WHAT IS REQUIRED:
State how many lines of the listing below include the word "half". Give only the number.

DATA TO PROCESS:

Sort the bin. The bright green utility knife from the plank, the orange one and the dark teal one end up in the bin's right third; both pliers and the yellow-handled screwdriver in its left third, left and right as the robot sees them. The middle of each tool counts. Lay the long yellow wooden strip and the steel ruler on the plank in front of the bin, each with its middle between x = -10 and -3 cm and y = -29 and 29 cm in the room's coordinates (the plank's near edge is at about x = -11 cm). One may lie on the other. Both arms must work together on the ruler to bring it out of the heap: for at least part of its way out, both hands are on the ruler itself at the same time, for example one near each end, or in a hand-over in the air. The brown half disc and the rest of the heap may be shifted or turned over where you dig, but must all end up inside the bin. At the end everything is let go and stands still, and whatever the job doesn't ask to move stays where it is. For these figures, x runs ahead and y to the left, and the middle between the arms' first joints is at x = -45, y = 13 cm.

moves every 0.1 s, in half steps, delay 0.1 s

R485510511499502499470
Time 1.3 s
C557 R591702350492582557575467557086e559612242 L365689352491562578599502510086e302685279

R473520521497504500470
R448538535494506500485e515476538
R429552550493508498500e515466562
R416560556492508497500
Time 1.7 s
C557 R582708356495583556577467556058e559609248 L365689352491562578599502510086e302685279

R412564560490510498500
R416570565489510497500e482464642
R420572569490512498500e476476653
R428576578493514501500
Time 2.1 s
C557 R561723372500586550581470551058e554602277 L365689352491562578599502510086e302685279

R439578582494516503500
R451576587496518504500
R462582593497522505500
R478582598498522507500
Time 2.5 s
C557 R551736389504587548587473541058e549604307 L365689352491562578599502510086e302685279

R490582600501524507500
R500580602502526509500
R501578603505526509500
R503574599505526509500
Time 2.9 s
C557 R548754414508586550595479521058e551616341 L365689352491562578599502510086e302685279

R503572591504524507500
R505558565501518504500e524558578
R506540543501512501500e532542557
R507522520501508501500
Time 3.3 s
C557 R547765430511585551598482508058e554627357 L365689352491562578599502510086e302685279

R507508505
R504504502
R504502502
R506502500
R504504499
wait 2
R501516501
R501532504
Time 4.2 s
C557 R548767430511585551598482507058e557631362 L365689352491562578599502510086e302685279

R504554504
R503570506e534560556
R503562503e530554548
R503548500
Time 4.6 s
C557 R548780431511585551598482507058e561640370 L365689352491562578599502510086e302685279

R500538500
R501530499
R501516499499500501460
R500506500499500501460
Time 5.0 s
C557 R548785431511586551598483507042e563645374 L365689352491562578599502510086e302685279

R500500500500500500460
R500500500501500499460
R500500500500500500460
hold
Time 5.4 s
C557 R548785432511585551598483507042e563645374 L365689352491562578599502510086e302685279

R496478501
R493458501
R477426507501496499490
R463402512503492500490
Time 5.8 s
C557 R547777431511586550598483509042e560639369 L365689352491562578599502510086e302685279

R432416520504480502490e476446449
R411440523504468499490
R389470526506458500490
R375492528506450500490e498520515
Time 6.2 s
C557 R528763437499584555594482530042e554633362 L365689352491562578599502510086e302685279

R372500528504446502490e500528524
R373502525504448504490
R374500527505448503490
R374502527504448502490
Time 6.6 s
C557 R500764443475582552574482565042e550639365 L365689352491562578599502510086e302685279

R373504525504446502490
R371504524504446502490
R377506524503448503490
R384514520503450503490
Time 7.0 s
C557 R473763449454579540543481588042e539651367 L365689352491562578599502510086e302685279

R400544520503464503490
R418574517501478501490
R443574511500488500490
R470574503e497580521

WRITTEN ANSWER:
2